Research Agenda
Four hypotheses about the structure of introductory CS.
Seymour and Hunter's Talking About Leaving Revisited (2019) makes a finding that is usually quoted as a slogan and almost never treated as an empirical claim: students who leave STEM are not the ones who fail the coursework. Across 5,100+ interviews at 27 institutions, the measured departure predictors were teaching quality, weed-out culture, help-seeking suppression, and eroded belonging — not GPA or prior preparation. The four research questions below are the ones that finding forces you to ask if you take it seriously at a community college, where 45% of CS undergraduates begin and where the original study was never run. Each question resolves to a hypothesis with an observable quantity, a data source, and a way to be wrong.

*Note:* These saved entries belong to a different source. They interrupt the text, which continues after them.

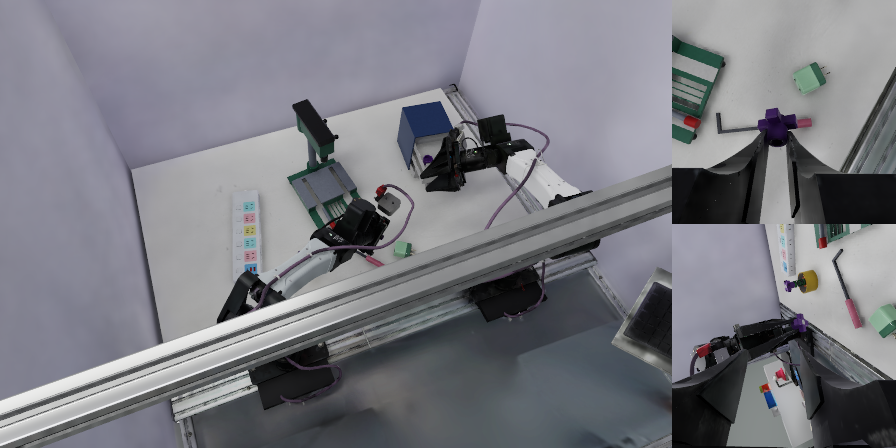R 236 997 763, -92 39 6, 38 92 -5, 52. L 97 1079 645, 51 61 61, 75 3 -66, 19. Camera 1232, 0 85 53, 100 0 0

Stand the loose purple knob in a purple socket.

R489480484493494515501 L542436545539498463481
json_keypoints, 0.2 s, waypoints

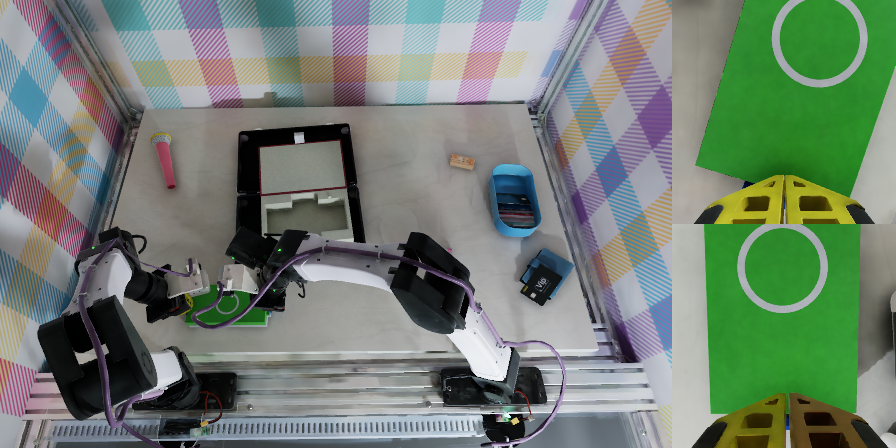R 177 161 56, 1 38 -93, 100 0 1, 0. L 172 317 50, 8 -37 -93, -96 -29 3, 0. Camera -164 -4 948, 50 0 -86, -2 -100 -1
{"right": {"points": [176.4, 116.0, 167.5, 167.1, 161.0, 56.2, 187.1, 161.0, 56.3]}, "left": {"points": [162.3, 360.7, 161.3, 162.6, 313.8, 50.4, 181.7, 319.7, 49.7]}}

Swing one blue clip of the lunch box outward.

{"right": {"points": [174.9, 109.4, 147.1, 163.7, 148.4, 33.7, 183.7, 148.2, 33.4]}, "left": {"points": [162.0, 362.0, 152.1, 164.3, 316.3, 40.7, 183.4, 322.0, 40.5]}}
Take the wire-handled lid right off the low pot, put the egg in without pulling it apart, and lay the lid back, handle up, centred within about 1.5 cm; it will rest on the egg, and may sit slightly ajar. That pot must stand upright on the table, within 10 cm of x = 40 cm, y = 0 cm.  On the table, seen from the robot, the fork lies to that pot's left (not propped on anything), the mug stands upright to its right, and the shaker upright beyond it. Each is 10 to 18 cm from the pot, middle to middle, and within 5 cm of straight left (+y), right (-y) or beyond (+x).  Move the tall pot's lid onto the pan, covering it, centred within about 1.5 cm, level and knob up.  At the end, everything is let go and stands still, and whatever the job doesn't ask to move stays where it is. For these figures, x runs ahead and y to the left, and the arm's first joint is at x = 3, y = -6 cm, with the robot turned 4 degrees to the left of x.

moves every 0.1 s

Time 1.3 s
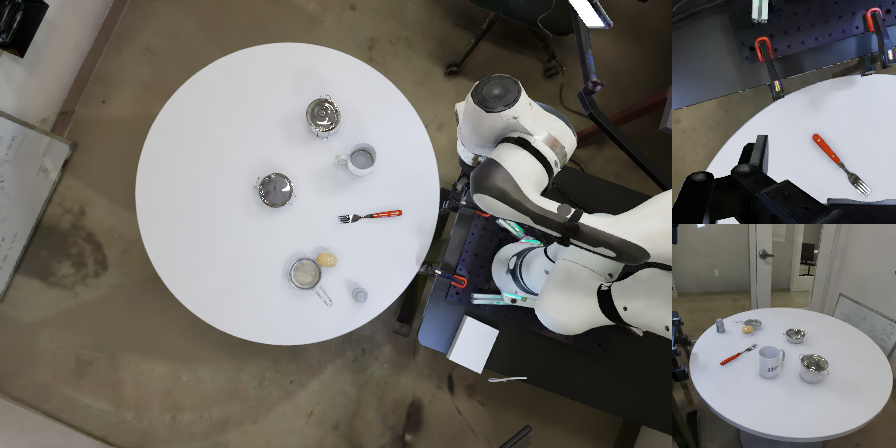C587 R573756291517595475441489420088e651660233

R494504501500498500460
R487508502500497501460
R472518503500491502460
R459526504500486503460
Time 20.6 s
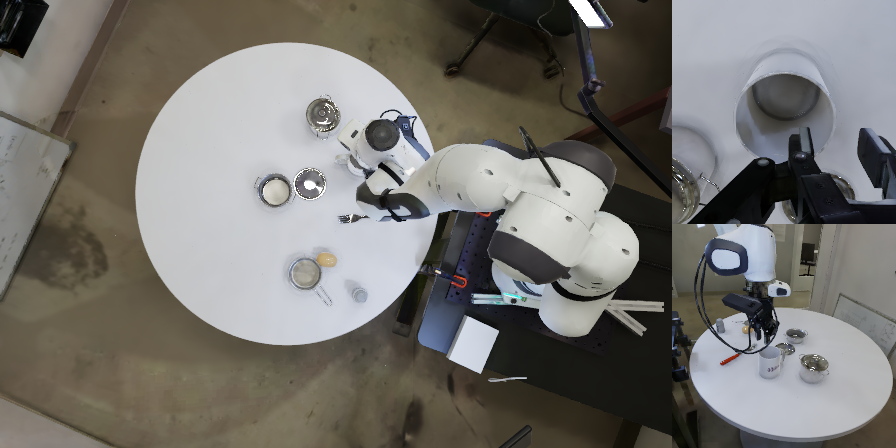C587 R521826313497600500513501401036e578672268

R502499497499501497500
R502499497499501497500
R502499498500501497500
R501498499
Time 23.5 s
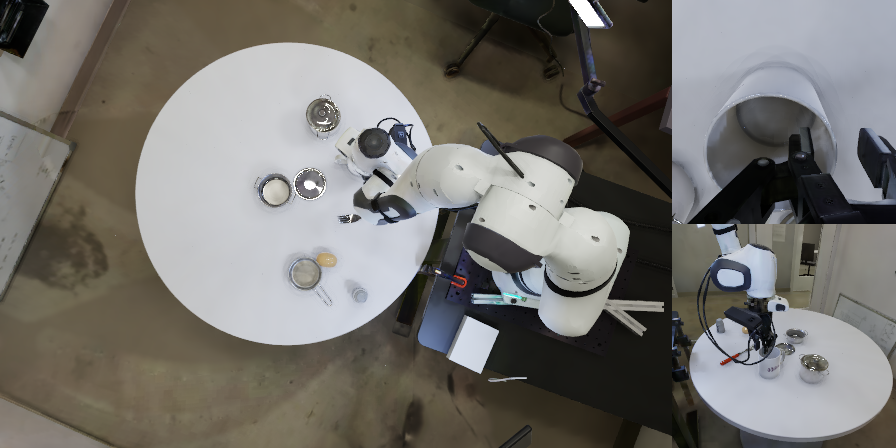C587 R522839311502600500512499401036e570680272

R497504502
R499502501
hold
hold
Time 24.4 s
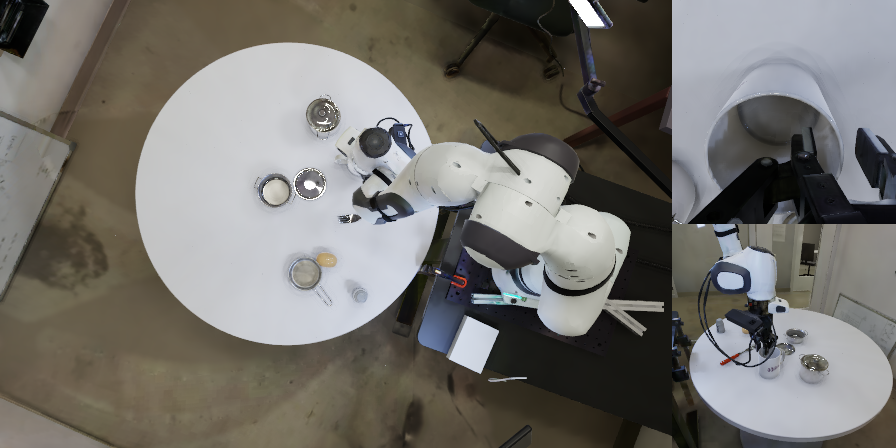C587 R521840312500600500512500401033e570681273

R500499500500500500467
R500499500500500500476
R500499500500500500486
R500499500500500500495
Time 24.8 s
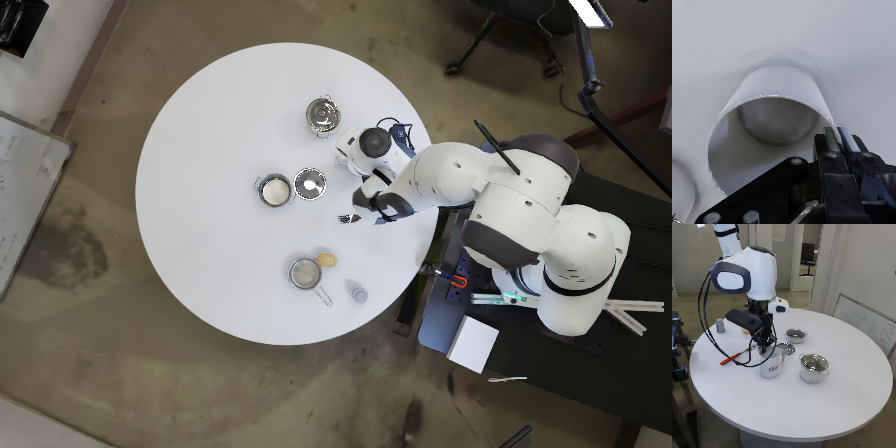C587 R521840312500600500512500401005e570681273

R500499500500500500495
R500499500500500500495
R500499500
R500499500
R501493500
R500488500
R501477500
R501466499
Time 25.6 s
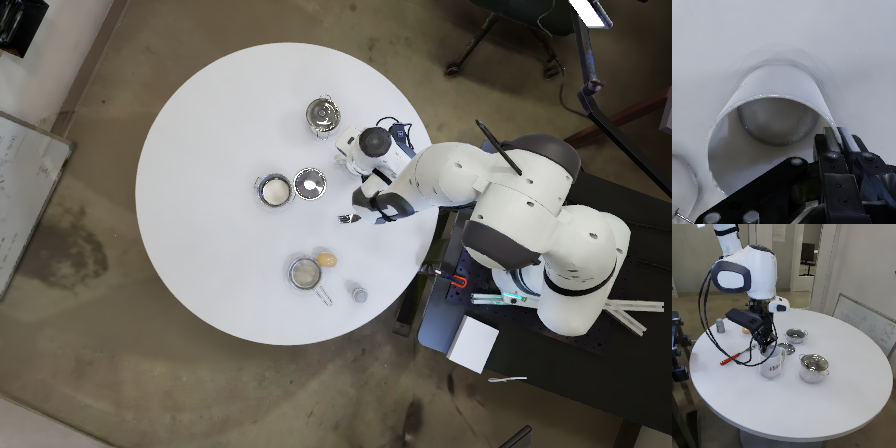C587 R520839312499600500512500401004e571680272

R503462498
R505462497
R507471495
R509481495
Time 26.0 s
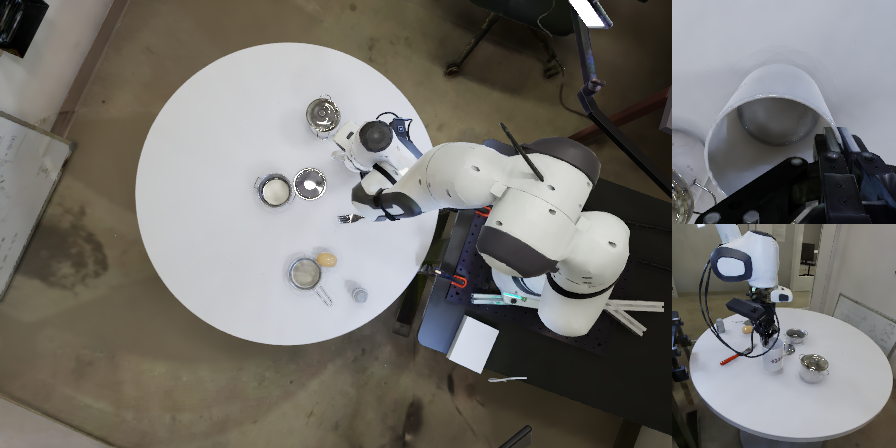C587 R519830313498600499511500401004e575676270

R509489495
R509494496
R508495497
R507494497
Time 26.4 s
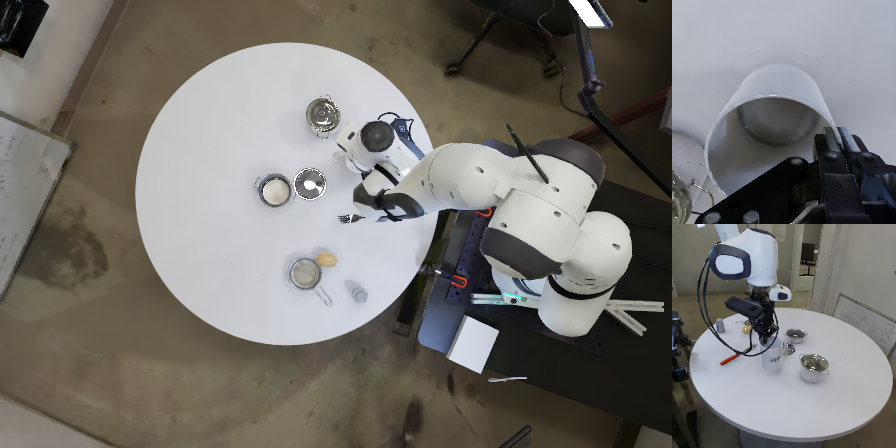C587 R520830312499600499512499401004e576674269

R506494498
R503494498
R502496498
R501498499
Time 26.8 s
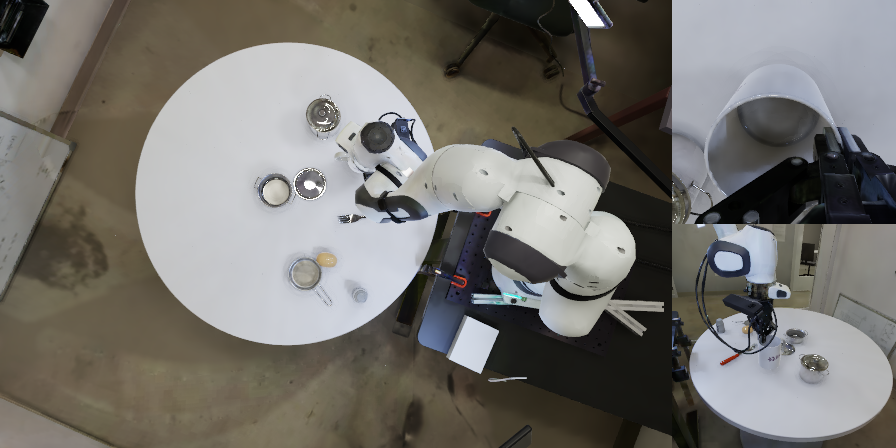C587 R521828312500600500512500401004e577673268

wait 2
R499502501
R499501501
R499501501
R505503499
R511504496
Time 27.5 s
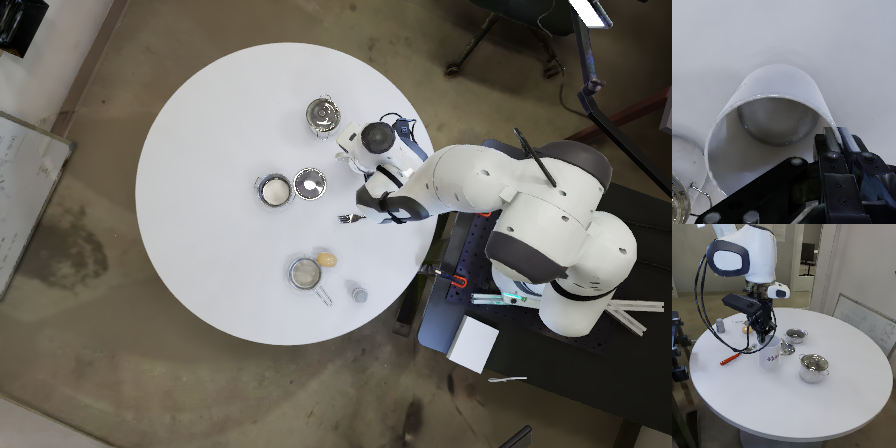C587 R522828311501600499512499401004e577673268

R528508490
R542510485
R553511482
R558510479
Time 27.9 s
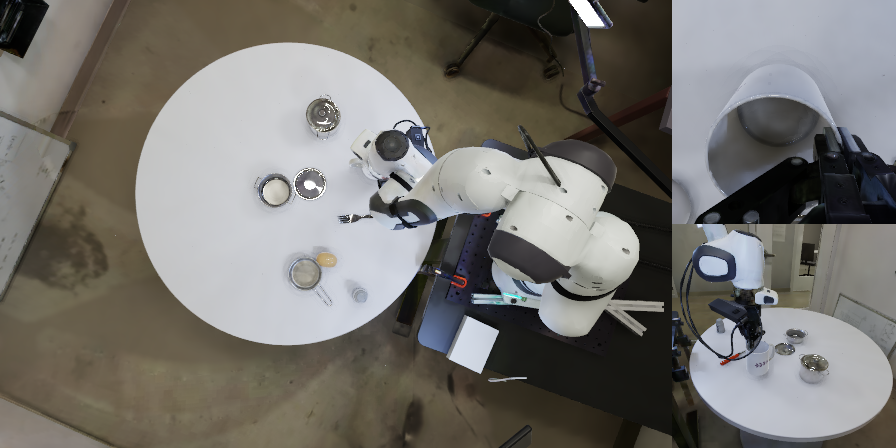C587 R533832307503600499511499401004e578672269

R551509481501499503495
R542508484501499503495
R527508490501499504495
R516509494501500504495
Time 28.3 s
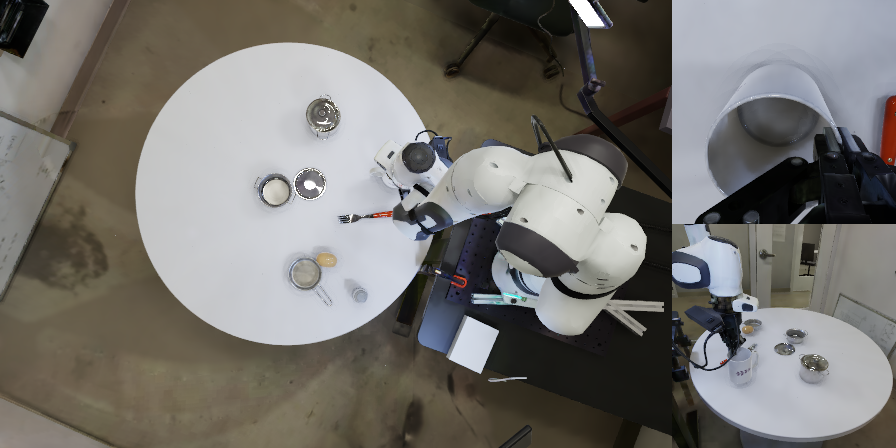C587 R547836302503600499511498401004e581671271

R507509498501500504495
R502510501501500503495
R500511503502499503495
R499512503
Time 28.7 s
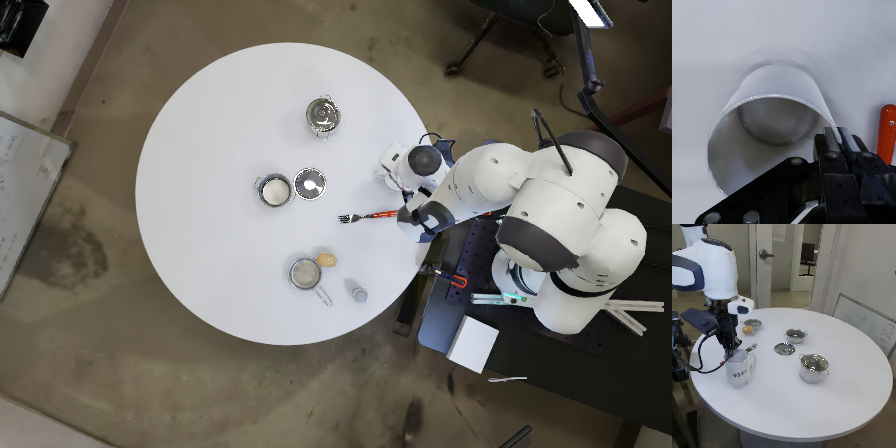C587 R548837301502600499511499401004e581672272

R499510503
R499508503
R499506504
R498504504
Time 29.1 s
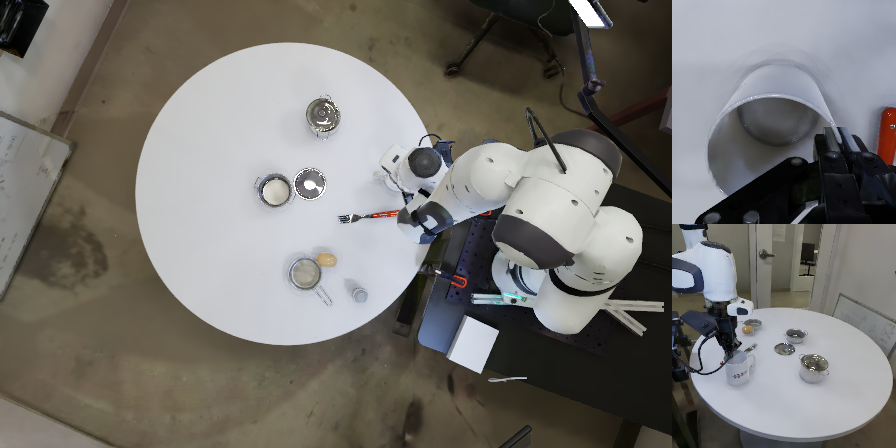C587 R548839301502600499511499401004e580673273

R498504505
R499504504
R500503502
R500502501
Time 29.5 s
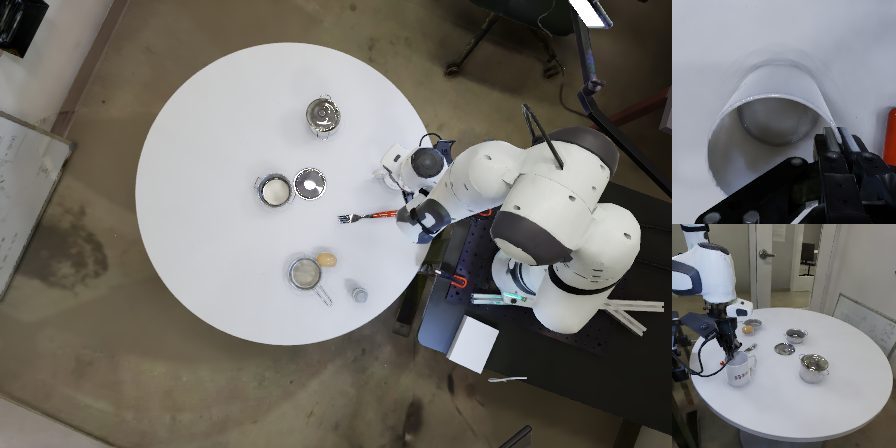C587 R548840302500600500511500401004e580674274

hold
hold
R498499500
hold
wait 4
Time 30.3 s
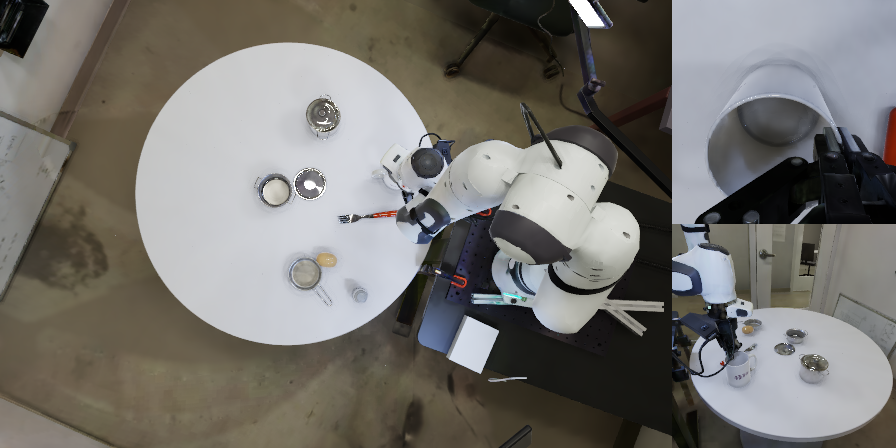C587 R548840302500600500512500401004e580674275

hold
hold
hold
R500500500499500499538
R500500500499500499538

Hypotheses, not slogans. Each question below states (a) a construct, (b) an operationalization (how I would measure it), (c) a falsifiable prediction, and (d) the null I would accept as a disconfirming outcome. The projects that address each question are detailed on the projects page; the measurement procedures are worked in the methods appendix.
Target venues: SIGCSE · ICER · EDM · LAK · Learning @ Scale
Question 1 · Project P1
Do structural features of course design predict help-seeking suppression in LMS behavior?
Construct. Help-seeking suppression — the behavioral pattern in which students who are objectively stuck (long edit-compile-fail cycles, rising error rates, declining progress) do not post in the discussion forum, attend office hours, or reach out on Slack. Predicted by Seymour & Hunter to be structurally caused and by the Karabenick / Newman help-seeking literature to track feature-level design choices.
Operationalization. A behavioral index built from LMS and discussion-forum logs: stuck-ratio = (long idle stretches within an edit-fail cycle) / (total idle stretches). Course-design features coded from syllabus, assignment prompts, and office-hours listings using the Tool-2 rubric (validated against P2). DFW outcomes from institutional records.
Hypothesis H1. In a sample of at least 6 CC CS course-sections with ≥1200 enrolled students, course-level pedagogical debt score (composite of the four Tool-2 dimensions) will positively predict course-level help-seeking suppression rate, controlling for enrollment, instructor, term, and student prior-grade covariates, with β ≥ 0.2 and p < 0.05.
Disconfirming null. If the regression returns |β| < 0.1 or p ≥ 0.1 on a pre-registered specification, I accept that the structural-feature hypothesis is not supported at this level of measurement and report the negative result.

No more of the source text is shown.